Selon Wilane, « Jubbanti Koom » souffre d’un déficit de cadrage macroéconomique flagrant. Il reproche au gouvernement de n’avoir fourni « aucun indicateur sérieux » pour justifier la trajectoire choisie. « Ni hypothèses de croissance, ni projections sur l’inflation ou sur la pression fiscale », déplore-t-il, tout en soulignant que les instruments habituels comme le Document de programmation budgétaire et économique pluriannuelle (DPBEP) 2025-2027, eux, prévoient une croissance de 9,7 % et une réduction du déficit à 3 % du PIB. « C’est une feuille de route avancée dans une opacité inquiétante », tacle-t-il.

La question du financement constitue un autre point de discorde. Alors que le gouvernement évoque la mobilisation d’actifs publics, des ressources endogènes ou encore la finance islamique, Abdoulaye Wilane s’interroge sur les contours réels de ces leviers. « Quels sont ces actifs que l’État entend recycler ? S’agit-il de terrains, d’infrastructures, d’entreprises publiques ? Et à quelles conditions ? Le peuple a le droit de savoir ce qu’on fait de ses ressources », prévient-il. Il s’inquiète aussi de l’absence d’une concertation formelle avec des institutions financières internationales comme le FMI ou régionales comme l’UEMOA, y voyant un signal négatif pour la crédibilité du plan sur la scène économique.

L’aspect fiscal du programme « Jubbanti Koom » est particulièrement visé par le socialiste, qui le juge injuste, voire antisocial. Il cite des exemples concrets pour illustrer ses inquiétudes : « Un étudiant devra désormais débourser 30 000 francs CFA de plus pour acheter un téléphone reconditionné.
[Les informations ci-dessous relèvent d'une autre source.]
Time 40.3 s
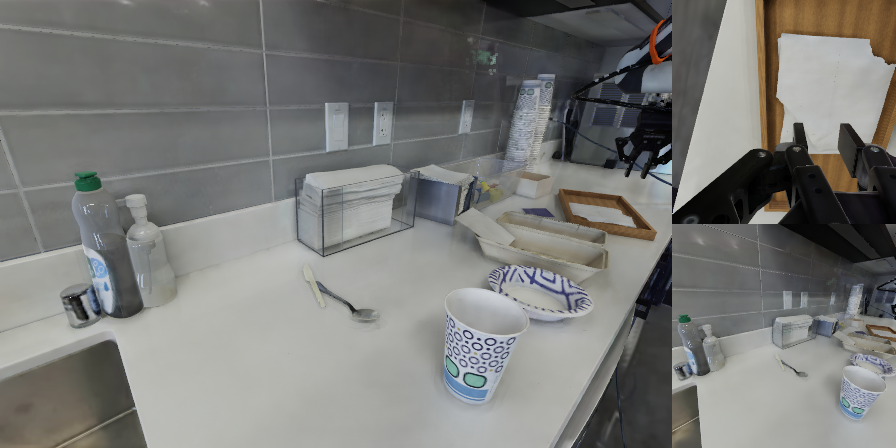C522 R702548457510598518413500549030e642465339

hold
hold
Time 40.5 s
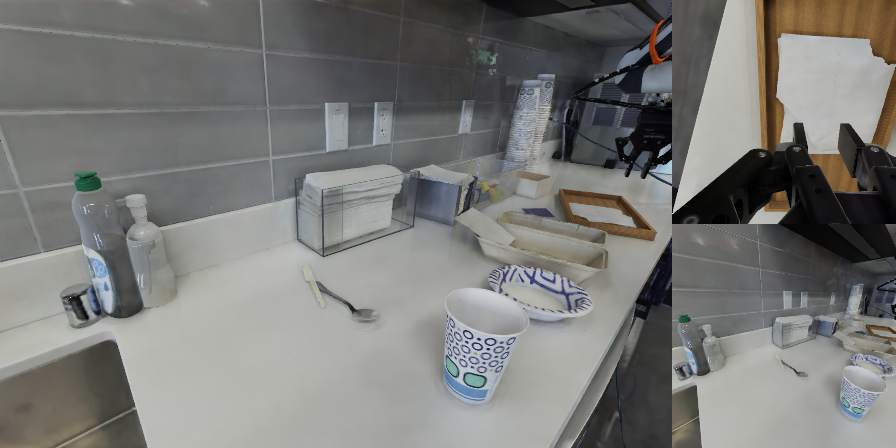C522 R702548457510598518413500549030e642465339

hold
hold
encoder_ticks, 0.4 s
Une famille rurale verra ses dépenses exploser alors que ses revenus stagnent. Ce sont des taxes régressives, économiquement inefficaces et socialement destructrices. »

Wilane va plus loin en dénonçant une recentralisation excessive dans la mise en œuvre du plan. Selon lui, les collectivités locales sont totalement écartées du processus, ce qui constitue une grave erreur stratégique. « Ce sont pourtant les mairies et les conseils départementaux qui assurent les services de base : écoles, centres de santé, entretien des routes. Les marginaliser, c’est compromettre tout effort de redressement », prévient-il.
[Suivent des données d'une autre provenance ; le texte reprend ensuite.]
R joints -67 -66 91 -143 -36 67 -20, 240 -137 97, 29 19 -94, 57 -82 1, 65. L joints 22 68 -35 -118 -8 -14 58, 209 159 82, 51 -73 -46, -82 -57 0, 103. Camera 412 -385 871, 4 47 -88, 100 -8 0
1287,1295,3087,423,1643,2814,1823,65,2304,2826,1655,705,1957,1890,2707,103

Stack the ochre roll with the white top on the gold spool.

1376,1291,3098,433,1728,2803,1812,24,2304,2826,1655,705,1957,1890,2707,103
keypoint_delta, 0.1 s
Enfin, l’absence de coordination internationale dans la formulation du plan est, selon lui, un handicap majeur. « Le Sénégal ne peut pas faire cavalier seul. Sans alignement avec nos partenaires techniques et financiers, les conditions d’emprunt vont se durcir, et les marges budgétaires vont se resserrer davantage. Le pays risque l’isolement économique », s’inquiète-t-il.

Pour Abdoulaye Wilane, « Jubbanti Koom » est davantage un programme politique qu’un véritable plan de relance économique. Il appelle à une refonte profonde de la démarche, plaidant pour un cadrage macroéconomique rigoureux, la suppression des mesures fiscales injustes, un dialogue national inclusif et la mise en place d’un mécanisme transparent de suivi et d’évaluation. « Le redressement du Sénégal ne peut se faire sans justice sociale, sans rigueur économique, et sans la participation active de toutes les forces vives de la nation », conclut-il.